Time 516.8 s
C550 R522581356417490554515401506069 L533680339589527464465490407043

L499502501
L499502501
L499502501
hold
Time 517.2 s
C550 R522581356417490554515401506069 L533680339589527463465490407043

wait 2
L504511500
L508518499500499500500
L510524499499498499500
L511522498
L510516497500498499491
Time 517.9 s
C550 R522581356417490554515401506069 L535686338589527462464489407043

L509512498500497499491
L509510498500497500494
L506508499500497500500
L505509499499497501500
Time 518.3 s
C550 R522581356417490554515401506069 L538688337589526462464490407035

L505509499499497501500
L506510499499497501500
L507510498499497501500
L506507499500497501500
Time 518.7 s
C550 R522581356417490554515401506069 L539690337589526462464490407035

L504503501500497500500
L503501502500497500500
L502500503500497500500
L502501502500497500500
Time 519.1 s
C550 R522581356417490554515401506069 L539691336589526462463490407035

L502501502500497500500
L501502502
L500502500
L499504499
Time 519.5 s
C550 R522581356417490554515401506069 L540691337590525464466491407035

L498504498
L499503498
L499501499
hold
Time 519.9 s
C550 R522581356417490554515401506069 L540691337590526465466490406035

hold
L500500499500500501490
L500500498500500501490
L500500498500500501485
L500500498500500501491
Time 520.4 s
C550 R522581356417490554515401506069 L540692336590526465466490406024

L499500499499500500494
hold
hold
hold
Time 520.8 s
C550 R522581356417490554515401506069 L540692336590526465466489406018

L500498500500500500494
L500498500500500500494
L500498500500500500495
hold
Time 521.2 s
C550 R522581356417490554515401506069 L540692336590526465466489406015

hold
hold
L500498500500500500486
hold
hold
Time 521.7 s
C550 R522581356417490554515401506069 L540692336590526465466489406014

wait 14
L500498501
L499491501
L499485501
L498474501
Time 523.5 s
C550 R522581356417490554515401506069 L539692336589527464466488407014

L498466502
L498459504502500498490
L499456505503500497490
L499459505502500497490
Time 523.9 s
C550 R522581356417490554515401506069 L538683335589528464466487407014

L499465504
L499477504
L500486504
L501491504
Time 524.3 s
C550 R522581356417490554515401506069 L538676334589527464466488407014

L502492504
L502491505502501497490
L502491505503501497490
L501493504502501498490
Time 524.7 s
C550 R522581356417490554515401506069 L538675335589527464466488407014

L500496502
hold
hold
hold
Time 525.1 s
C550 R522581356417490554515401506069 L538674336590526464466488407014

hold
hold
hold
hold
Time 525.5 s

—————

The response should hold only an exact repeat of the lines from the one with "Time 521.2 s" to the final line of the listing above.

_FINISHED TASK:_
Time 521.2 s
C550 R522581356417490554515401506069 L540692336590526465466489406015

hold
hold
L500498500500500500486
hold
hold
Time 521.7 s
C550 R522581356417490554515401506069 L540692336590526465466489406014

wait 14
L500498501
L499491501
L499485501
L498474501
Time 523.5 s
C550 R522581356417490554515401506069 L539692336589527464466488407014

L498466502
L498459504502500498490
L499456505503500497490
L499459505502500497490
Time 523.9 s
C550 R522581356417490554515401506069 L538683335589528464466487407014

L499465504
L499477504
L500486504
L501491504
Time 524.3 s
C550 R522581356417490554515401506069 L538676334589527464466488407014

L502492504
L502491505502501497490
L502491505503501497490
L501493504502501498490
Time 524.7 s
C550 R522581356417490554515401506069 L538675335589527464466488407014

L500496502
hold
hold
hold
Time 525.1 s
C550 R522581356417490554515401506069 L538674336590526464466488407014

hold
hold
hold
hold
Time 525.5 s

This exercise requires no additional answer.